Los Angeles adopted a CIT model in 1995. New York Police Commissioner Bill Bratton was former chief of the Los Angeles Police Department while the program was in place, but it is yet to be implemented in New York.

CIT training for police officers includes officers putting on headphones that simulate the voices in the minds of people who are emotionally disturbed.

The NYPD responds to around 90,000 calls regarding the emotionally disturbed each year, according to a 2008 report by the New York Mental Health-Criminal Justice Panel. Recent reports put that number as high as 150,000.

Mariann Wang, Khoshakhlagh’s lawyer, thinks that rather than using money to prosecute Broadnax, it would be better to use it for training.

“It just seems not the proper use of resources,” Wang said. “Why aren’t they using exactly that amount of money to figure out how to make a program for the police to deal with [the emotionally disturbed] in a better way.”

“They pulled out their guns, it’s not the way to do it,” she said.

Police said the officers who opened fire had been on the force for one and a half years and three years respectively.

Legislation

A bill, called the Crisis Intervention Act, introduced by Parker, would mandate specially trained CITs to respond to calls involving the emotionally disturbed.

The Communities of CITs, a coalition of 50 behavioral health providers, is holding a news conference Wednesday, Feb. 19 at 11 a.m. in front of City Hall to call for the passage of the new bill.

Speakers include Parker, Suzanne LaFont, whose husband was injured by police when they thought he was emotionally disturbed, and Khoshakhlagh.

Voice for the Voiceless

Khoshakhlagh hasn’t spoken at news conferences or at advocacy groups before. But fueled by her firsthand experience of being shot, and her profession managing Brooklyn-based housing for 48 adults who are emotionally disturbed, she feels compelled to stand up for the voiceless.

“That’s part of the difference of knowing something intellectually, and then when you are experiencing it firsthand, it opens up to this other life,” she said.
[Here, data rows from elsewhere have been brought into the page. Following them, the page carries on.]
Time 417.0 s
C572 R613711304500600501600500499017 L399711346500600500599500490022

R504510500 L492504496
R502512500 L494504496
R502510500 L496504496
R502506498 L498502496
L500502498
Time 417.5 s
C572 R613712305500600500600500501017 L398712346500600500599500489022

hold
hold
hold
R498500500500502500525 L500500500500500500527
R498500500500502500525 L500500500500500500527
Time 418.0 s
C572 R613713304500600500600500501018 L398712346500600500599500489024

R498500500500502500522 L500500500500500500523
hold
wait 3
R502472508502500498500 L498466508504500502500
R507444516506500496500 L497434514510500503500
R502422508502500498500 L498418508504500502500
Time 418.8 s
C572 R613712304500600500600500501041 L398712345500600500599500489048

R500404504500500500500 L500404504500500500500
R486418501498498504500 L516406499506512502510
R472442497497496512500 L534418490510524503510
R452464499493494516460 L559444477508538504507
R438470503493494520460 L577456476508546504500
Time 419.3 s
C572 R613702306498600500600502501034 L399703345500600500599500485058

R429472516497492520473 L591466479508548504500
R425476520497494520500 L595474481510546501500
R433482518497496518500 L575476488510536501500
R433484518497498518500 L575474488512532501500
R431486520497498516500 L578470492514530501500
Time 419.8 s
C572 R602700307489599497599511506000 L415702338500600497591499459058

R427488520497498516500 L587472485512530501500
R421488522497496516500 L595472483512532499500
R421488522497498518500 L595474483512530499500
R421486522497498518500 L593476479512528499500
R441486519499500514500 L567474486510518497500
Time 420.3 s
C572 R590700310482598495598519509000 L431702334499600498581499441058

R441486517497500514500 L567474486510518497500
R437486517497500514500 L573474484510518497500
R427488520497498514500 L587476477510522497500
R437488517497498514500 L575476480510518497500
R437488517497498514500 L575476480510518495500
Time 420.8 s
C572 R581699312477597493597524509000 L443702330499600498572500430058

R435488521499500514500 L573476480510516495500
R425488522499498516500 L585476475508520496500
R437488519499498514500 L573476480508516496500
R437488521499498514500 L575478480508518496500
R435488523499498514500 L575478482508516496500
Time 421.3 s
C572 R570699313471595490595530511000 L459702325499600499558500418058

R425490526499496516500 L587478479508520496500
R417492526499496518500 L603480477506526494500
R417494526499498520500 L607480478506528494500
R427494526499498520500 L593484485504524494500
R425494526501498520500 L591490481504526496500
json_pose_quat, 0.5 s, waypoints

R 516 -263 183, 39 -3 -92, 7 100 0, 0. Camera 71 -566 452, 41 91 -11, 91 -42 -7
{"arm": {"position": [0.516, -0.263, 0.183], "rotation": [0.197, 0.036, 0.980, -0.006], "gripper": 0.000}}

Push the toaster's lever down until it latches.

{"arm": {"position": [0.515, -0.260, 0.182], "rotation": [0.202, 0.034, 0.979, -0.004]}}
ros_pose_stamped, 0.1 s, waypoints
As a childhood refugee from war-torn Iran, and a mental health professional, Khoshakhlagh feels it is her duty to help the police understand how to better deal with the emotionally disturbed.

When she was in school and she saw someone bullied, she used to react by stepping in.

“[Emotionally disturbed people] don’t have the kind of support system that we have. I’m drawn to that, I think that it’s not fair that some people are disadvantaged, they can be bullied in society, they can become a scapegoat in society,” she said.

“People who obviously need help, almost get sucked into the system,” she added.

Hopeful

In an open letter to Mayor de Blasio and Bratton dated Jan. 8, 2014, Khoshakhlagh asked the administration to learn from the past.

“I am writing this not only because the police shot me, but because this incident highlights a serious problem that the NYPD should make it a priority to address,” Khoshakhlagh wrote.

She also wrote: “Everything we do during a crisis matters. You cannot put out fire with more fire.”

Wang remains hopeful in the new administration after its open approach to stop and frisk.

The two women are waiting for a response to their letter before considering the possibility of a lawsuit against the NYPD.

“We haven’t made a decision, we are hoping that de Blasio would respond, I thought he would,” Khoshakhlagh said.